Mechanisms underlying pattern generation in lobster stomatogastric ganglion as determined by selective inactivation of identified neurons. IV. Network properties of pyloric system

Abstract

The network properties of the pyloric system are investigated. The relative strengths of the synaptic interactions between all possible motor neuron pairs were measured from the neuronal cell bodies. Experiments were performed to determine the minimal subset of the pyloric neurons that could generate rhythmic activity due to network interactions alone. With the endogenously bursting anterior burster (AB) cell excluded from consideration, the minimum number of elements was 2. These 2 elements behaved as a classical half-center oscillator when their overall activity levels were appropriately adjusted. Two cells in the commissural ganglia supply the pyloric system with rhythmic excitatory input phase locked to ongoing pyloric activity. The rhythmicity of that input is functionally irrelevant. The inputs can exert their effects on pyloric system activity through tonic firing. A qualitative explanation of 3 important aspects of the pyloric motor pattern is presented, based on the intrinsic properties of pyloric neurons and the systematic properties of the network they form.
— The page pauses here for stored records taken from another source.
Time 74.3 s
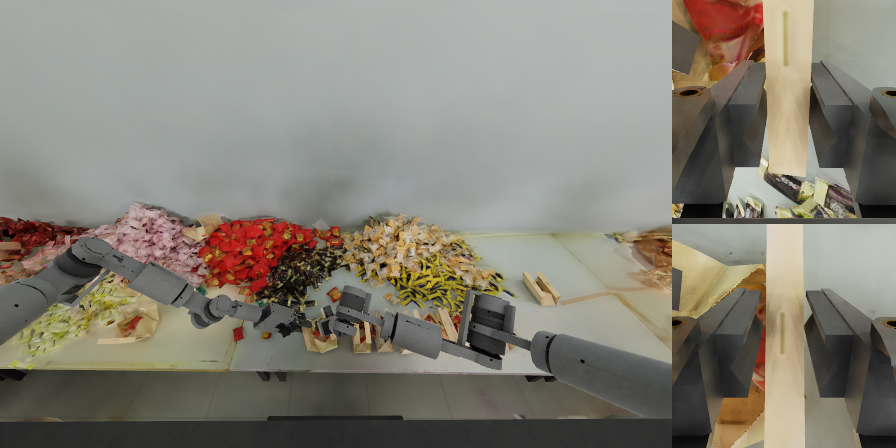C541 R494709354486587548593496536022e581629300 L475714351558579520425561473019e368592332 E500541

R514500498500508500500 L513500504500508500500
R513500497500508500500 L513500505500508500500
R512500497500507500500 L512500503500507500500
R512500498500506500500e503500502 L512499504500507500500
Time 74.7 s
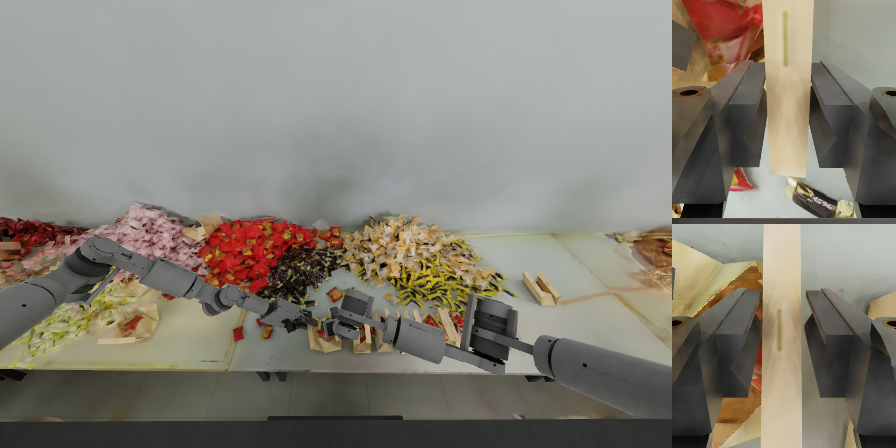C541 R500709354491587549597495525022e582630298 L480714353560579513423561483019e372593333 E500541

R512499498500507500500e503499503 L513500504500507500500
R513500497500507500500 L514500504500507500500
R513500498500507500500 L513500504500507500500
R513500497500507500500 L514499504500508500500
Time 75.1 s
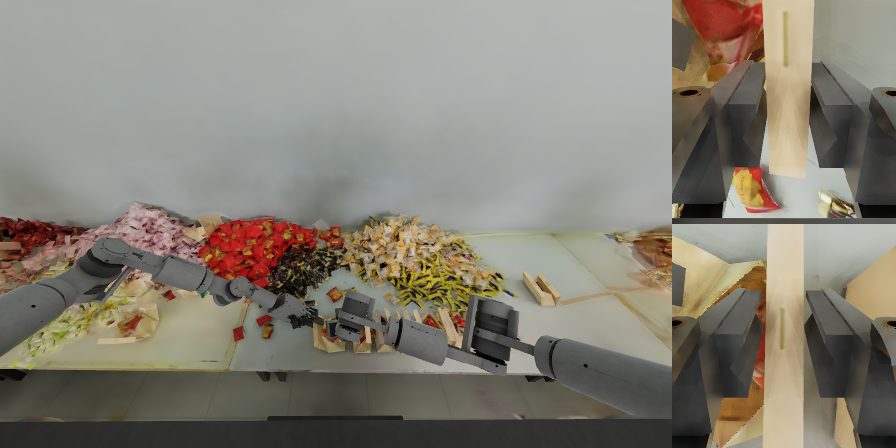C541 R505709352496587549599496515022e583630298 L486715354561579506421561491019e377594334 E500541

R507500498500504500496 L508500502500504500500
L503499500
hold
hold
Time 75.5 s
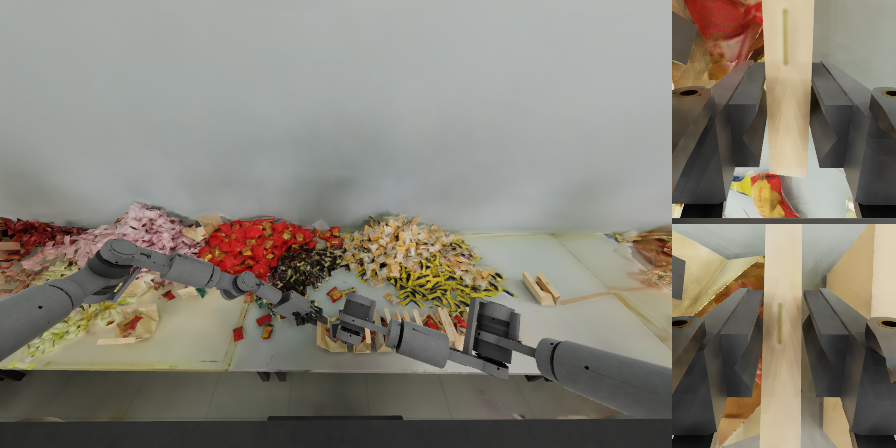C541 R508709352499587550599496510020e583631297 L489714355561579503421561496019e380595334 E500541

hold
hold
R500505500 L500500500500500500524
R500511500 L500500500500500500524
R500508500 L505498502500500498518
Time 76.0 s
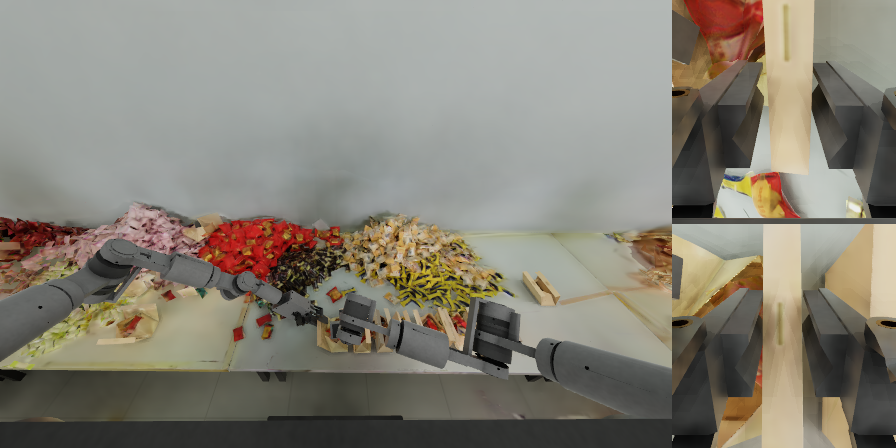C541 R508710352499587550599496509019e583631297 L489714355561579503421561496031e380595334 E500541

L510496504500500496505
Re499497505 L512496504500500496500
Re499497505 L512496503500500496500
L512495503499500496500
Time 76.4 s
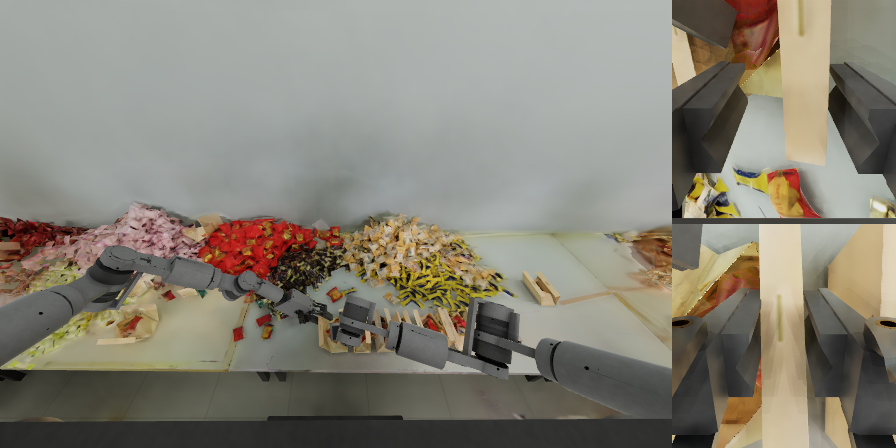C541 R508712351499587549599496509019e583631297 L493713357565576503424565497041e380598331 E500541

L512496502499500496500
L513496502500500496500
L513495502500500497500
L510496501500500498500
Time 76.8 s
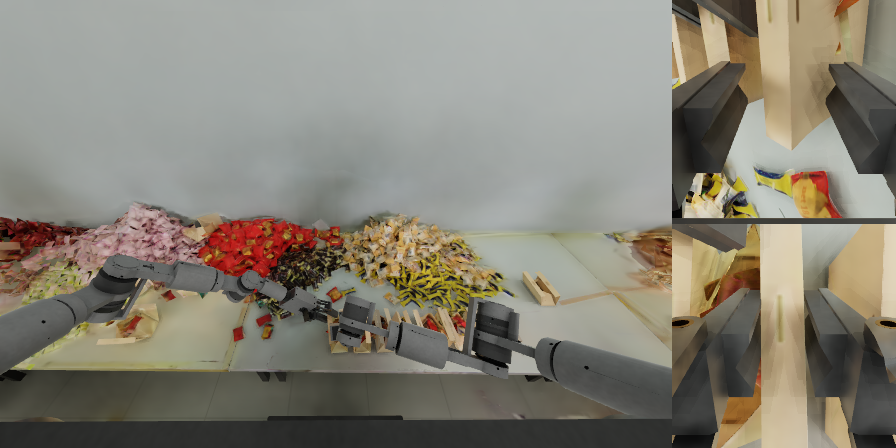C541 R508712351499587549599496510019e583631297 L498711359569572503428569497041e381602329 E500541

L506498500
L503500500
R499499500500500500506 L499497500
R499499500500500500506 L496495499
The existence of the pattern results from oscillatory membrane properties of the individual neurons in combination with the multiple reciprocally inhibitory interactions within the network. The phase relationships derive from the synaptic connectivity and depend on relative synaptic strengths, postinhibitory rebound, rebound delay and the kinetics of the plateau and bursting pacemaker-potential generation mechanisms. The overall pattern frequency is determined by the AB interneuron via its intrinsic oscillatory behavior and strong synapses with the rest of the pyloric neurons.